今回の全1000個のデザインと、選定されたトップ10デザインの集計統計を比較すると、以下のようになっており、フィルターが機能することで、良さそうなデザインが選抜できているようです。
| メトリクス名 | 全デザイン平均 (N=1000) | トップ10デザイン平均 (N=10) |
num_design (残基数) | 151.6 | 127.8 |
filter_rmsd | 2.822 | 1.021 |
designfolding-filter_rmsd | 3.097 | 1.246 |
affinity_probability_binary1 | 0.180 | 0.617 |
design_to_target_iptm | 0.752 | 0.845 |
min_design_to_target_pae | 3.111 | 1.828 |
plip_hbonds_refolded | 0.744 | 1.600 |
delta_sasa_refolded | 418 | 437 |
トップ10デザインは、全デザインと比較して、filter_rmsd, designfolding-filter_rmsdが低く、構造精度に優れており、affinity_probability_binary1 や design_to_target_iptm の値が高く、結合する確率が高そうです。ターゲットとの相互作用に関する指標も高そうです。
最終的な立体構造ファイル(.cif)が、final_10_designs ディレクトリに保存されています。ランクトップrank0001の構造をPyMOLで読み込むと、以下のようにPFOAを内部に収めたタンパク質の構造が確認できました!

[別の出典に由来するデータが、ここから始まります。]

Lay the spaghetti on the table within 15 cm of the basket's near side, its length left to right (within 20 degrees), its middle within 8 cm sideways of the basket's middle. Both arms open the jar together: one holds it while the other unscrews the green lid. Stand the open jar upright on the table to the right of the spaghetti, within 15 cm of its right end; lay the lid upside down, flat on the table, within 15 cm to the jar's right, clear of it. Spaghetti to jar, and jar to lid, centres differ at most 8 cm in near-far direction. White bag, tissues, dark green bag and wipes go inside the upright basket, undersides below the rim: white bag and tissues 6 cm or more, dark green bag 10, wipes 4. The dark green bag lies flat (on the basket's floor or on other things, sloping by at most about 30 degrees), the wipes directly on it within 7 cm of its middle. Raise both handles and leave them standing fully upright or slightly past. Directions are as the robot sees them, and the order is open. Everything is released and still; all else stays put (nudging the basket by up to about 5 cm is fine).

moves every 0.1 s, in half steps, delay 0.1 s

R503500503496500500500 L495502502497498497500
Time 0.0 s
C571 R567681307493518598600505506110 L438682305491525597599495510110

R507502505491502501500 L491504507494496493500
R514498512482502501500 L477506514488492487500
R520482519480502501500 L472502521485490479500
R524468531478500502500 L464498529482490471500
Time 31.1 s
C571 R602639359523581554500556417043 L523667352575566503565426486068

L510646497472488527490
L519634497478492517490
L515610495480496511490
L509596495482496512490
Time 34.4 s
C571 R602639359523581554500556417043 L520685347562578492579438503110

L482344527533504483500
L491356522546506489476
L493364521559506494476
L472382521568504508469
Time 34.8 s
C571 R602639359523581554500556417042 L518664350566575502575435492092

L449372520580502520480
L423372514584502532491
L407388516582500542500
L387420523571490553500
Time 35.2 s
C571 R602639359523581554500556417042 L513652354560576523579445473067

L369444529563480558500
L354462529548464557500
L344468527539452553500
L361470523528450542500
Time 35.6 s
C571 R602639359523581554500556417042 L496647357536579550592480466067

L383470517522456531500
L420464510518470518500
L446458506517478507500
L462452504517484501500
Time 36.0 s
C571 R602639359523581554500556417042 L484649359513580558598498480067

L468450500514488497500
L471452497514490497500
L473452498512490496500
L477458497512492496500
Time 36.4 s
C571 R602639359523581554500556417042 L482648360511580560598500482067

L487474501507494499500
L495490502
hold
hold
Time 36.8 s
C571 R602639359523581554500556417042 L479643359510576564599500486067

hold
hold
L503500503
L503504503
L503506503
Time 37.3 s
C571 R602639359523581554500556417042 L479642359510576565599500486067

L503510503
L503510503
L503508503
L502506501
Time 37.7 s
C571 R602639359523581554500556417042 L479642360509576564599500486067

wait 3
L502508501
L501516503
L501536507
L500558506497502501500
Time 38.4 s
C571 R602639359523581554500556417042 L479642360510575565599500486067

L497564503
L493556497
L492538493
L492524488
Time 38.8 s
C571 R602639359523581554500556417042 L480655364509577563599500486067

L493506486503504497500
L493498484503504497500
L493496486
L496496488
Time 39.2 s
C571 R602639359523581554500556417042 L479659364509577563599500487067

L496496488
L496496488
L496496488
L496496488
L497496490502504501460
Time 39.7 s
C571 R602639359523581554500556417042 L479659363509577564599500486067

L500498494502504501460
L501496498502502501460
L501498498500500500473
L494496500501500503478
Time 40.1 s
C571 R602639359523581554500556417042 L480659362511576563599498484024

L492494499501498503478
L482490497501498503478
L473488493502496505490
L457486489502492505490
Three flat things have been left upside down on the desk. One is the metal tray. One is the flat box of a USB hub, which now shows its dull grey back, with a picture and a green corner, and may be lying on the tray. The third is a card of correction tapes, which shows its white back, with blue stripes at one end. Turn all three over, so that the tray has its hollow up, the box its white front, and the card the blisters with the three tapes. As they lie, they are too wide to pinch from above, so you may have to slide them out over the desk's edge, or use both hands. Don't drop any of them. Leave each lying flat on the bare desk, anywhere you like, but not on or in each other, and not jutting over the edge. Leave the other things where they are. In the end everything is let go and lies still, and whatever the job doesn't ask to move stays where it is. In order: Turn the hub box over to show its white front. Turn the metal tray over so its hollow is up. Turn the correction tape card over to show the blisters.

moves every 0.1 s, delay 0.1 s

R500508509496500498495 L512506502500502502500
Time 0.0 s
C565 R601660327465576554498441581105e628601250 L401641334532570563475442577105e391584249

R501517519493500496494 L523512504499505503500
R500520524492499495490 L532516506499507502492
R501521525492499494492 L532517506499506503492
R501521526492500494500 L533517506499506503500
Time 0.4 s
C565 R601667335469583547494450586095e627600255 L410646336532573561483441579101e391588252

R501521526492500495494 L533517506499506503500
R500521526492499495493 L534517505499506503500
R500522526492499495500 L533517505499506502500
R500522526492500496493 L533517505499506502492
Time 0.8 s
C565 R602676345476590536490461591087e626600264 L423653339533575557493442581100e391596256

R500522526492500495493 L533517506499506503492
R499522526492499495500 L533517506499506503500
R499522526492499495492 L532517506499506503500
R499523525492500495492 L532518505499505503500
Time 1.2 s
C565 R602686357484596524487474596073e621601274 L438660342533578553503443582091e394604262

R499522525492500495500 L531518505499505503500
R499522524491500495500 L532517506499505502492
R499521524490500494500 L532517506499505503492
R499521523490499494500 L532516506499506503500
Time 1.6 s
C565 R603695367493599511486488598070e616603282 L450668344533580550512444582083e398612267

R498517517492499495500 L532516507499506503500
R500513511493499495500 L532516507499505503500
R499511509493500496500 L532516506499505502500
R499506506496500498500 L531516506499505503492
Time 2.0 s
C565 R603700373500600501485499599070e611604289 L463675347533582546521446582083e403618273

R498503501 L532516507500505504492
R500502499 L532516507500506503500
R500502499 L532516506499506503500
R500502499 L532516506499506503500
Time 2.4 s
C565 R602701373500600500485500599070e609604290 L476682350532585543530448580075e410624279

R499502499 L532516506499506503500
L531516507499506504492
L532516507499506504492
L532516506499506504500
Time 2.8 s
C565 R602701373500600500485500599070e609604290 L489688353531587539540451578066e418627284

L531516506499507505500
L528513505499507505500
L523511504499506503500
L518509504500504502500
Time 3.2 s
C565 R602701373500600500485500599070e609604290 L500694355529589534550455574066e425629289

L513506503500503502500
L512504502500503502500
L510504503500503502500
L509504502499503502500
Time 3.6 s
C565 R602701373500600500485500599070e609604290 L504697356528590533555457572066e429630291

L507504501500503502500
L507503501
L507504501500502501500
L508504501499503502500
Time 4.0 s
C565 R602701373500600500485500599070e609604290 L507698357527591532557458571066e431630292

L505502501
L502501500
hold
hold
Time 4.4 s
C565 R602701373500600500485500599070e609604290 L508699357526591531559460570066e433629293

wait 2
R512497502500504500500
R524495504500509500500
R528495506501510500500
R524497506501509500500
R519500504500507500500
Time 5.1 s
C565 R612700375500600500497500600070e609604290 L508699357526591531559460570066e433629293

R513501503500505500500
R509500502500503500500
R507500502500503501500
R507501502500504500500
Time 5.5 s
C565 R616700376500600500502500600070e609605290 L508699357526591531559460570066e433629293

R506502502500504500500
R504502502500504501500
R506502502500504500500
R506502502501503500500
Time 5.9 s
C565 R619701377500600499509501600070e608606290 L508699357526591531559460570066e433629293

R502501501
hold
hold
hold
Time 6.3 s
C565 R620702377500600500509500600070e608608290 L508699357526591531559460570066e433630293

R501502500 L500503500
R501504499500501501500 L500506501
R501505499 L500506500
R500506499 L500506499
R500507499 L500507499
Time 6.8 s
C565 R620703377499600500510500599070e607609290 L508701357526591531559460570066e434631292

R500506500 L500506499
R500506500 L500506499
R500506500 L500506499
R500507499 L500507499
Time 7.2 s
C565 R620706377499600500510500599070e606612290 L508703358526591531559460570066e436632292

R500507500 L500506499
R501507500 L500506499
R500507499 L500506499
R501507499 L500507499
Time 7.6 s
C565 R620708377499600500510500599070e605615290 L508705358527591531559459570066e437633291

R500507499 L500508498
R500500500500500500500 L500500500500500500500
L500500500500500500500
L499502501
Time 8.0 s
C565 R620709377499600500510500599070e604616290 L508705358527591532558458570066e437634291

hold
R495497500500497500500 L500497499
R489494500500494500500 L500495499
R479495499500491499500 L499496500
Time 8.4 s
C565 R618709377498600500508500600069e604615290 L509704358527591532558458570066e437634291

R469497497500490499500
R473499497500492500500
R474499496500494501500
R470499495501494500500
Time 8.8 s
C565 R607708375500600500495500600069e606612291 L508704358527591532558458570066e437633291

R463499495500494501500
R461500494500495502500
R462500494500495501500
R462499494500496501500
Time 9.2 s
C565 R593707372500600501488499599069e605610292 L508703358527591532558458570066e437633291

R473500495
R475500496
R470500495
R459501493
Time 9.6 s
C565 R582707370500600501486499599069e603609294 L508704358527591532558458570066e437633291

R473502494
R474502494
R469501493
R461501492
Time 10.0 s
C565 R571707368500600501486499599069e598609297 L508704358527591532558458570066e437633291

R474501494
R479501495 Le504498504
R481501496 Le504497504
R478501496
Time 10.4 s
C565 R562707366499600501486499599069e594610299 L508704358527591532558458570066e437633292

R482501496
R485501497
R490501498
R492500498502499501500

βシートがバレルようになりつつ、αヘリックスと合わせ技でPFOAを包んでいるような形になっています。有機フッ素と直接接触する部位には疎水性アミノ酸側鎖が配置されています。また、PFOAのカルボキシル基は分子表面に露出するような形となり、それをアルギニン側鎖が抑えているようにみえます。
今回は、まだ1000個を設計した段階ですが、良さそうな結果です!
PyMOLは過去に記事でも取り上げておりますので、参照ください。
5. まとめと今後の展望
「低分子バインダー設計」の手法は、医薬をはじめ、様々な分野で期待されています。今回の記事では、BoltzGenを用いて、環境汚染物質を結合するタンパク質の設計を試みました。
BoltzGenはインストールや計算設定も使いやすく、設計とフィルタリングも連続で実行され、大変素晴らしいです。抗体デザインやタンパク質へのバインダー設計と併せて、これまで物性やコスト等の問題でターゲットにできなかった物質に対するバインダー設計が実現可能となっているかも。AIによるタンパク質設計、さらなる発展に期待ですね!